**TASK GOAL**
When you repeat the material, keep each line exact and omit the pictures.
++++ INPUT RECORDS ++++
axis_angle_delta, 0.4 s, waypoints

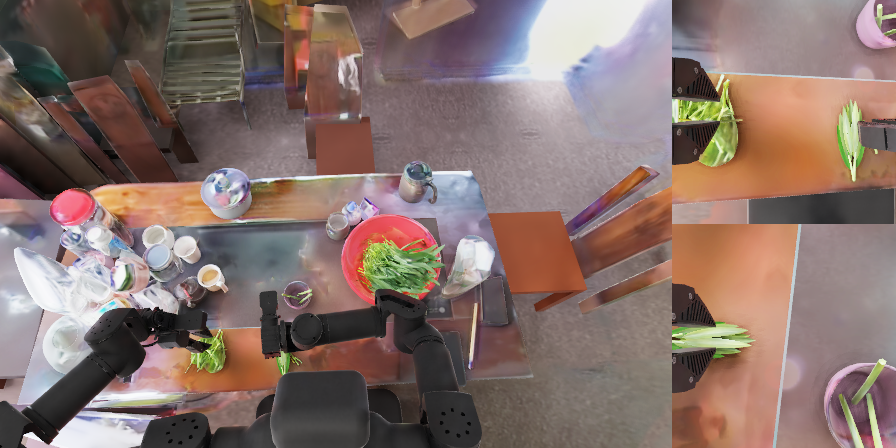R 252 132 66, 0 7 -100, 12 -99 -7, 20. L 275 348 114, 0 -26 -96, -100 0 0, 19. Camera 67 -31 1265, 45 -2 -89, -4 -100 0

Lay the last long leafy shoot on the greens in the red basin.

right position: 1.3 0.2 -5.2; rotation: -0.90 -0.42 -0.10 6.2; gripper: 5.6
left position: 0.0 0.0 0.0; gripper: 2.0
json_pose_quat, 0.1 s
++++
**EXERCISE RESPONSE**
axis_angle_delta, 0.4 s, waypoints

R 252 132 66, 0 7 -100, 12 -99 -7, 20. L 275 348 114, 0 -26 -96, -100 0 0, 19. Camera 67 -31 1265, 45 -2 -89, -4 -100 0

Lay the last long leafy shoot on the greens in the red basin.

right position: 1.3 0.2 -5.2; rotation: -0.90 -0.42 -0.10 6.2; gripper: 5.6
left position: 0.0 0.0 0.0; gripper: 2.0
json_pose_quat, 0.1 s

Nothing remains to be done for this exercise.